• Test device
• Package leaflet

The test apparatus, sample and/or controls shall be brought to room temperature (15 °C to 30 °C) before the start of the test. Instruct the sampler not to put anything in the mouth, including food, drink, gum or tobacco products, for at least 10 minutes before collection.

1.  Allow to reach room temperature before opening the bag. Remove the test from the sealed bag and use within one hour.
2. Remove the cover of the device and take a sample of the oral fluid as follows. Important: Place the absorbent tip against the upper jaw, lower jaw and roots to saturate the oral fluid. Insert the tip of the sponge into the mouth, swipe vigorously around the gums on both sides of the mouth (10-15 times) to aid saturation. Insert the absorbent tip under the tongue to collect oral fluid until a flow appears in the test windows (approximately 60 seconds), then remove the device and turn on the timer. If no flow appears, repeat the above procedure until flow appears. If no flow occurs and after following the above steps three times, discard the device, review the procedures with the donor and repeat the test with a new device.
3. Place the test device on a clean and level surface.
4. After 3-10 minutes, read the test result.

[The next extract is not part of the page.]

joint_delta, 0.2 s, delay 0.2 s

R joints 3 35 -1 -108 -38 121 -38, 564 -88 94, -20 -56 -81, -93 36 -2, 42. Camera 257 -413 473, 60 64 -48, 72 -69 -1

If all lines are clearly visible after 3 minutes or less, the test can be considered negative and rejected.

If the lines are not visible after 3 minutes, the test should be re-read after 10 minutes.

DANGEROUS:* A coloured line appears in the control area (C) and another coloured line appears in the test area (T). This negative result means that the concentration in the oral fluid sample is below the limits set for the specific drug tested.

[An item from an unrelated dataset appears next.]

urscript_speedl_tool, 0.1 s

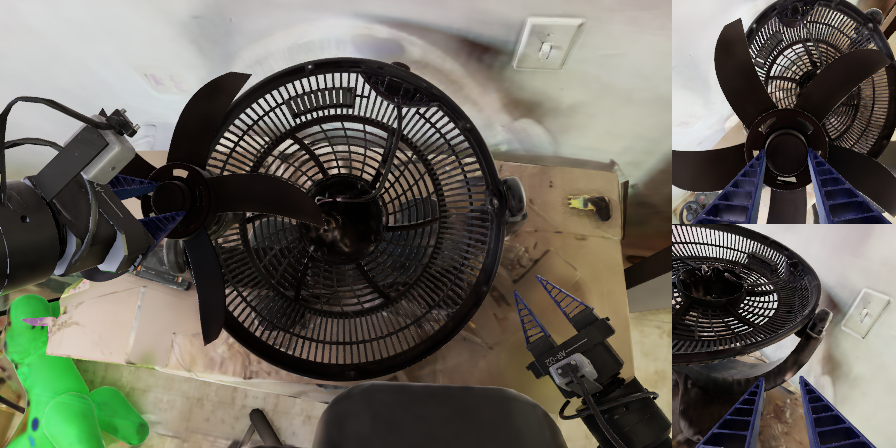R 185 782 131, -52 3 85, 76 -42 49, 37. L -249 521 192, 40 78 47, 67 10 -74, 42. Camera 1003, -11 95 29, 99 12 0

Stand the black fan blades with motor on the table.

*NOTE: The shade(s) of the coloured lines in the test areas (T) may vary. The result should be considered negative when even a faint line is present.

APPLICABLE: a coloured line appears in the control area (C) and no line appears in the test area (T). A positive result means that the concentration of the drug in the oral fluid sample is higher than the established cut-off value for the specific drug.

DISABLED: there is no line in the control area (C). The most likely reasons for the failure of the control line are insufficient sample volume or inappropriate procedure techniques. Read the instructions again and repeat the test with a new test instrument. If the result is still invalid, contact the manufacturer.